Langsam starten: Anfangs nur mit den unteren Extremitäten ins Wasser gehen und sich von Mal zu Mal steigern, um sich gut an die Kälte anzupassen. Bei den ersten Versuchen sollte das Eisbad unter drei Minuten gehalten werden, um eine Unterkühlung zu vermeiden. Beim Auftreten von Kältezittern – außerhalb der ersten Versuche – sollte man das Eisbad beenden, da dies ein Zeichen ist, dass der Körper nicht mehr genügend Wärmeenergie bereitstellen kann. Um Wärmeverlust zu vermeiden, kann man sich eventuell mit Neopren-Handschuhen und -Schuhen schützen und vor allem eine Haube tragen.

Kopf nicht unter Wasser: Beim sogenannten Tauchreflex entsteht ein starker parasympathischer Reiz. Dies bewirkt eine Verlangsamung des Pulses, eine Unterdrückung des Atemreizes und eine Reduktion auf lebenswichtige Organe.

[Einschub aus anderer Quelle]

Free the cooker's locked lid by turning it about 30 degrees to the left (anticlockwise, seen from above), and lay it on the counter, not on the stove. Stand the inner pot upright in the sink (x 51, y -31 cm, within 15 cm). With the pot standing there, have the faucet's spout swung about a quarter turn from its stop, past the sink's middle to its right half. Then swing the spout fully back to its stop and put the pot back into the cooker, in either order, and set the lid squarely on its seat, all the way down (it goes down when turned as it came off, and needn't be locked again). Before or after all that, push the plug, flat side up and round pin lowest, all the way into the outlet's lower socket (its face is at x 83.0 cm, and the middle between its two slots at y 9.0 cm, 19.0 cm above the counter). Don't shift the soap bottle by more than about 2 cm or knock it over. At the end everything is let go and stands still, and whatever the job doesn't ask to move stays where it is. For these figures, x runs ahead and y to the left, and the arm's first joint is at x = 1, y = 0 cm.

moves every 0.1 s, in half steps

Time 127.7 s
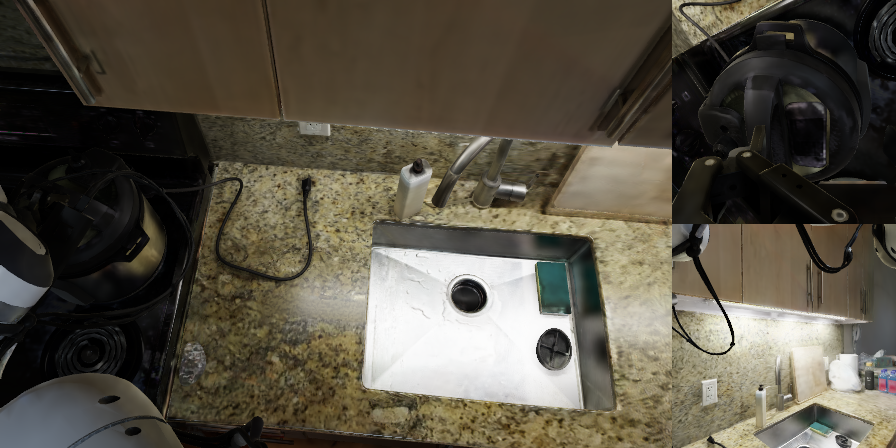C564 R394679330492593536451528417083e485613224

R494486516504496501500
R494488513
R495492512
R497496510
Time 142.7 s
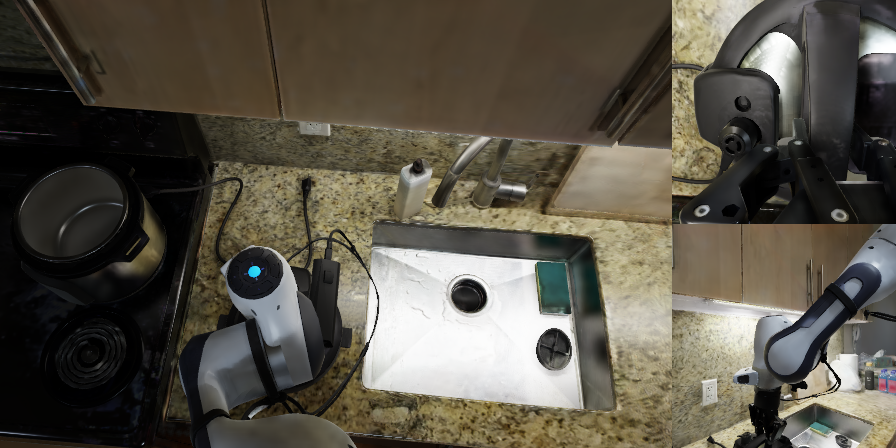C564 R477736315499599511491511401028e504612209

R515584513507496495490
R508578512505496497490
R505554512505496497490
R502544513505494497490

Das kann bedrohlich werden, zu Herzrhythmusstörungen, Schwindel oder Kollaps führen.

Nie allein Eisbaden: Bei Anzeichen von Verlangsamung, Lethargie oder Desorientiertheit sollte man unbedingt in Begleitung das Wasser verlassen.

Nach dem Eisbad ist Wärmeerhaltung mit Kleidung und Decken angesagt. Man kann auch warme Getränke ohne Alkohol trinken. Eine aktive oder passive äußerliche Erwärmung kann gefährlich werden, wenn kaltes Blut aus der Peripherie abrupt in den Körperkern gelangt. Das kann wiederum zu Herzrhythmusstörungen, ähnlich wie beim sogenannten Bergungstod bei Lawinenopfern führen. Ein Eisbad ist maximal einmal täglich sinnvoll, besser zwei bis drei Mal pro Woche.